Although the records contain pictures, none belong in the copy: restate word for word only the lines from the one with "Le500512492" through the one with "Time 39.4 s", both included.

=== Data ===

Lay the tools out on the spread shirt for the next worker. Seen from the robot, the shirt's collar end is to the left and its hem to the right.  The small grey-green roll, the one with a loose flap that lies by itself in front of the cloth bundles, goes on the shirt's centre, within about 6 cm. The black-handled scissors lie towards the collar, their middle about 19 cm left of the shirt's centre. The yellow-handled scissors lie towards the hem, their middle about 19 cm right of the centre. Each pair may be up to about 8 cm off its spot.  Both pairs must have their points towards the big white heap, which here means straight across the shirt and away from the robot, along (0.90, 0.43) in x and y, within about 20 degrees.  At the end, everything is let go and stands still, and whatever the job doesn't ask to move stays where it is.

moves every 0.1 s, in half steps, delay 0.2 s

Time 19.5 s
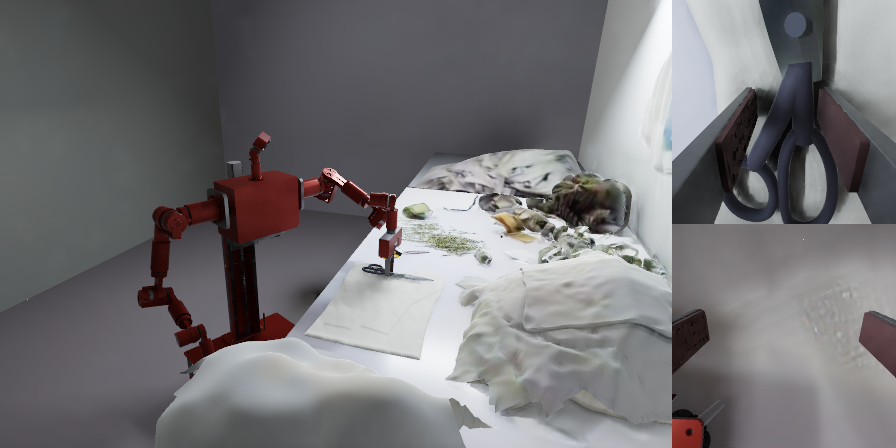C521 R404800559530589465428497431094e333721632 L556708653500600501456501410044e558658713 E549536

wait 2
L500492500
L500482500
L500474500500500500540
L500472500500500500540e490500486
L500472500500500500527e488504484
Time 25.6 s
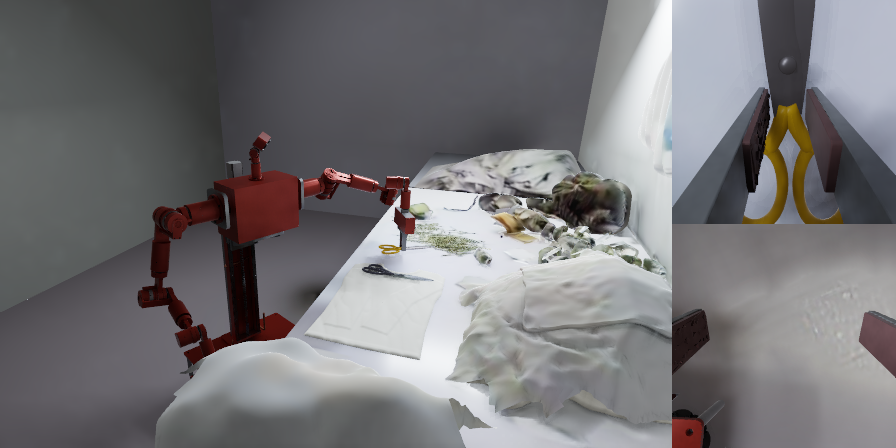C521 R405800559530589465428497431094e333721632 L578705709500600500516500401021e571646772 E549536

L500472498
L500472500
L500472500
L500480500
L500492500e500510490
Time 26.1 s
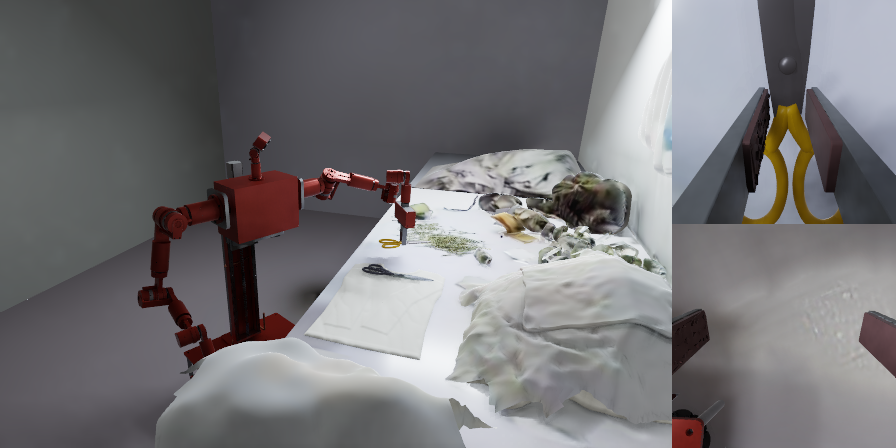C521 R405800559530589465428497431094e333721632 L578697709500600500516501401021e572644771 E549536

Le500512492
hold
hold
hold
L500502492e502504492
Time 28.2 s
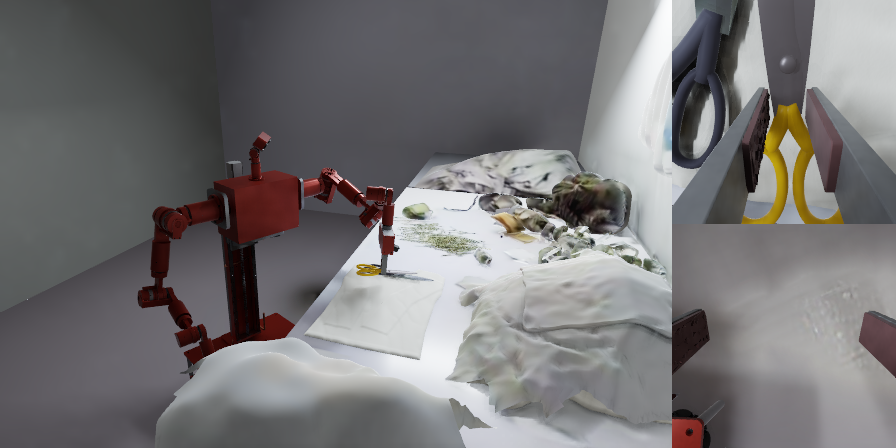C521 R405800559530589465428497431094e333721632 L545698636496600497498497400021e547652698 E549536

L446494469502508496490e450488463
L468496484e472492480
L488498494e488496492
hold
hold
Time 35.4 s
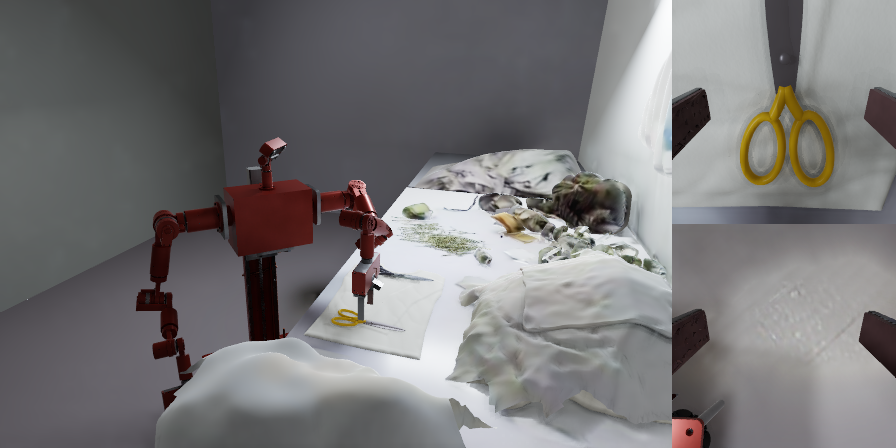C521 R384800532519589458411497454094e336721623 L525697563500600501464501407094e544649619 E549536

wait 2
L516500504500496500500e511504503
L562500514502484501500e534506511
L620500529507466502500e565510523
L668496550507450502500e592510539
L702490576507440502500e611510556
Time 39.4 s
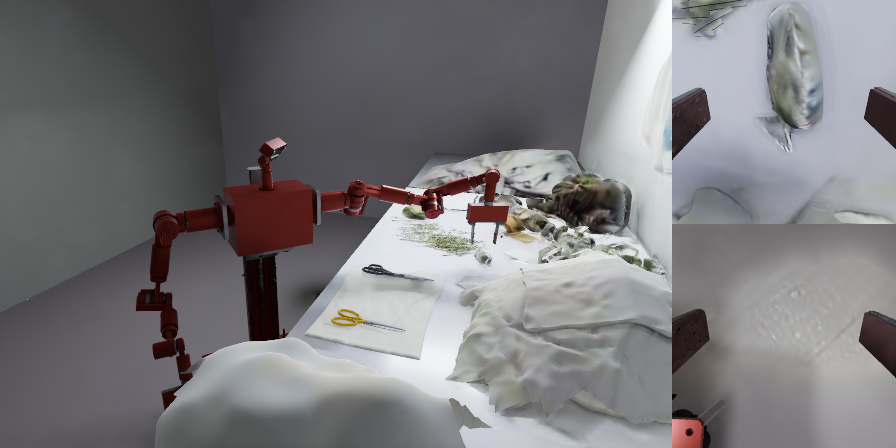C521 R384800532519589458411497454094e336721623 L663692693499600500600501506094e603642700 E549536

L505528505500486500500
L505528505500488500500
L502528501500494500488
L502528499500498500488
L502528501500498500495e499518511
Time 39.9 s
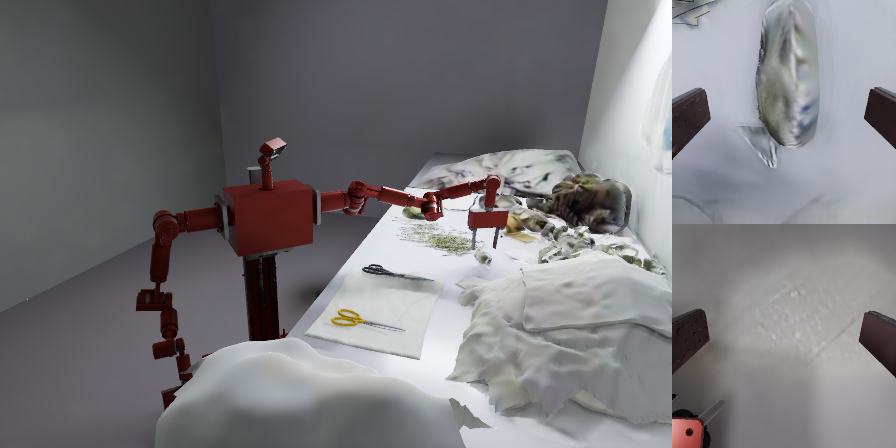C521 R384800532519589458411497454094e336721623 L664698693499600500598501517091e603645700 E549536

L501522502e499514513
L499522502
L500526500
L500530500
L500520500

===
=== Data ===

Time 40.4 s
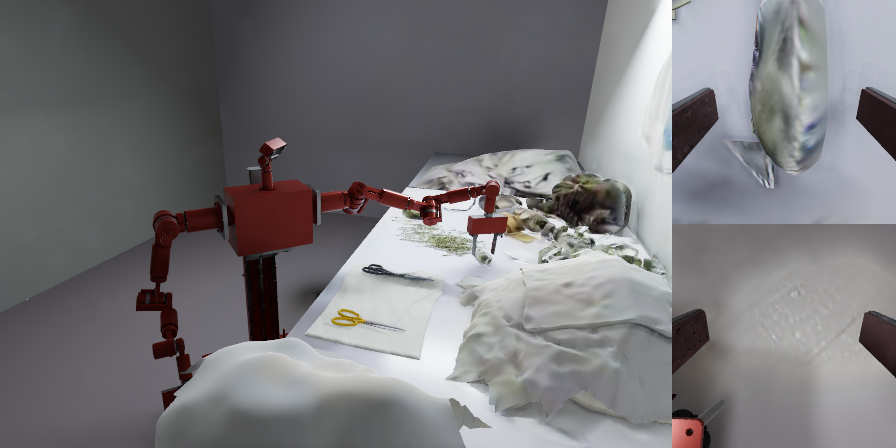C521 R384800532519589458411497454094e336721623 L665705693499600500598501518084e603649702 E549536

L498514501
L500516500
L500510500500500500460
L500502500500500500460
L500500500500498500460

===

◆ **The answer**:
Le500512492
hold
hold
hold
L500502492e502504492
Time 28.2 s
C521 R405800559530589465428497431094e333721632 L545698636496600497498497400021e547652698 E549536

L446494469502508496490e450488463
L468496484e472492480
L488498494e488496492
hold
hold
Time 35.4 s
C521 R384800532519589458411497454094e336721623 L525697563500600501464501407094e544649619 E549536

wait 2
L516500504500496500500e511504503
L562500514502484501500e534506511
L620500529507466502500e565510523
L668496550507450502500e592510539
L702490576507440502500e611510556
Time 39.4 s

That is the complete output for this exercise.